Detection and quantification of rare mutations with massively parallel sequencing
Authors:
Isaac Kinde, Jian Wu, Nick Papadopoulos, Kenneth W Kinzler, Bert Vogelstein
Journal:
The Proceedings of the National Academy of Sciences, 2011 Jun 7;108(23):9530-5.
Abstract:
The identification of mutations that are present in a small fraction of DNA templates is essential for progress in several areas of biomedical research.

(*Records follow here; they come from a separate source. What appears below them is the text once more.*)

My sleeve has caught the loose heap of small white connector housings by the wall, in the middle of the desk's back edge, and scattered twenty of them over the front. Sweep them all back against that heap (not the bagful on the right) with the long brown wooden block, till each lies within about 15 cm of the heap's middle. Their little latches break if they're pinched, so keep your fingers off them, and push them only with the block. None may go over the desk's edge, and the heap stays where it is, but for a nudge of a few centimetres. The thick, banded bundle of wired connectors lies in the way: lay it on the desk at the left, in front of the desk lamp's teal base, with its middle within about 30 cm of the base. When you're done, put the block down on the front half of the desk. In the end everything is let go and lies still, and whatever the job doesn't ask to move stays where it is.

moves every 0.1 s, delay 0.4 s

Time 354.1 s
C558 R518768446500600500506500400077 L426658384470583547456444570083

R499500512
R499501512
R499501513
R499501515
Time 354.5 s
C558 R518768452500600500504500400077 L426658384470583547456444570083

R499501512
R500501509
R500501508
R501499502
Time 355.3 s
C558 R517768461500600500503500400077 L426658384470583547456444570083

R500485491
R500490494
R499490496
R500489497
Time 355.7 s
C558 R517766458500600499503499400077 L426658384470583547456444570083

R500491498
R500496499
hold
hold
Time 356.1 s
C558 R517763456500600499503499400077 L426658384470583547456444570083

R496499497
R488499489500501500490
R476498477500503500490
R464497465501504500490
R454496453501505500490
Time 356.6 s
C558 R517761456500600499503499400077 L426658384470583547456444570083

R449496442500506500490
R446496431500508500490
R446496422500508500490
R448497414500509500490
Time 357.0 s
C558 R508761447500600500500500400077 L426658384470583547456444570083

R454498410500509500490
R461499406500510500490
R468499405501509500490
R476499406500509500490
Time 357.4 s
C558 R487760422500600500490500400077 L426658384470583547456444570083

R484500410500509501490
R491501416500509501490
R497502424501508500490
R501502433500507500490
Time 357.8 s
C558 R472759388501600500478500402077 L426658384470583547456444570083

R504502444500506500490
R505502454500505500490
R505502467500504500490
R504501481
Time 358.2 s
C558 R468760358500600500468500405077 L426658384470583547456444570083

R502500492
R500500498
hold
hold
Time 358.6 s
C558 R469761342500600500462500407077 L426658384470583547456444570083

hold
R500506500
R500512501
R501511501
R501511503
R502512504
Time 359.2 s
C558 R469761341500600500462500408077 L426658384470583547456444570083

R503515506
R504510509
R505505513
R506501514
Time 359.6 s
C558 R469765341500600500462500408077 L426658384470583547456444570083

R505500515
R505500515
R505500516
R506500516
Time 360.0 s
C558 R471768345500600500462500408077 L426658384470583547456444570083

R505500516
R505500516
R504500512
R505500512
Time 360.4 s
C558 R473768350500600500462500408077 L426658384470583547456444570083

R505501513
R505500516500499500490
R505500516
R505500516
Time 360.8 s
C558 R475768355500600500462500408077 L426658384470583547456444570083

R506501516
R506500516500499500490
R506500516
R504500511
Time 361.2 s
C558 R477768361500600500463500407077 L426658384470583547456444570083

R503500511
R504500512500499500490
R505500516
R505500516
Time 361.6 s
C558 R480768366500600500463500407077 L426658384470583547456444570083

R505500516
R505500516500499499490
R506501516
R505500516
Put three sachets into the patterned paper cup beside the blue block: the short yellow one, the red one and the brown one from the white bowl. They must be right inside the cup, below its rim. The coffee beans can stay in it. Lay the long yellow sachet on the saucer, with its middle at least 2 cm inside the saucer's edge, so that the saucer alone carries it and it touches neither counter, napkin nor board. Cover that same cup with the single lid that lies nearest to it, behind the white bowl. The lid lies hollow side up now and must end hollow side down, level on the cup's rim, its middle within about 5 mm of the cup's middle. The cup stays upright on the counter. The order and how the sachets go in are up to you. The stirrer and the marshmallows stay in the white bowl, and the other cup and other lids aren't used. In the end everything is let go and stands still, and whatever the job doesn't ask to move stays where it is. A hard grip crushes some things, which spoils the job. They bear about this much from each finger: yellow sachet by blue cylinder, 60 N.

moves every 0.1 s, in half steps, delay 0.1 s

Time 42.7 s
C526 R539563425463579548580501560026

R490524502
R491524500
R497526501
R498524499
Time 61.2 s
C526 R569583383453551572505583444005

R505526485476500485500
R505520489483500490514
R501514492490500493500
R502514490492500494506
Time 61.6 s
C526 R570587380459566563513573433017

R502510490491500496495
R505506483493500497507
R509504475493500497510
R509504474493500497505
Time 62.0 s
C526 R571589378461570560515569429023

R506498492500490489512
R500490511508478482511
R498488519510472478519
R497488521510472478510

Although massively parallel sequencing instruments are in principle well suited to this task, the error rates in such instruments are generally too high to allow confident identification of rare variants. We here describe an approach that can substantially increase the sensitivity of massively parallel sequencing instruments for this purpose. The keys to this approach, called the Safe-Sequencing System (“Safe-SeqS”), are (i) assignment of a unique identifier (UID) to each template molecule, (ii) amplification of each uniquely tagged template molecule to create UID families, and (iii) redundant sequencing of the amplification products. PCR fragments with the same UID are considered mutant (“supermutants”) only if ≥95% of them contain the identical mutation. We illustrate the utility of this approach for determining the fidelity of a polymerase, the accuracy of oligonucleotides synthesized in vitro, and the prevalence of mutations in the nuclear and mitochondrial genomes of normal cells.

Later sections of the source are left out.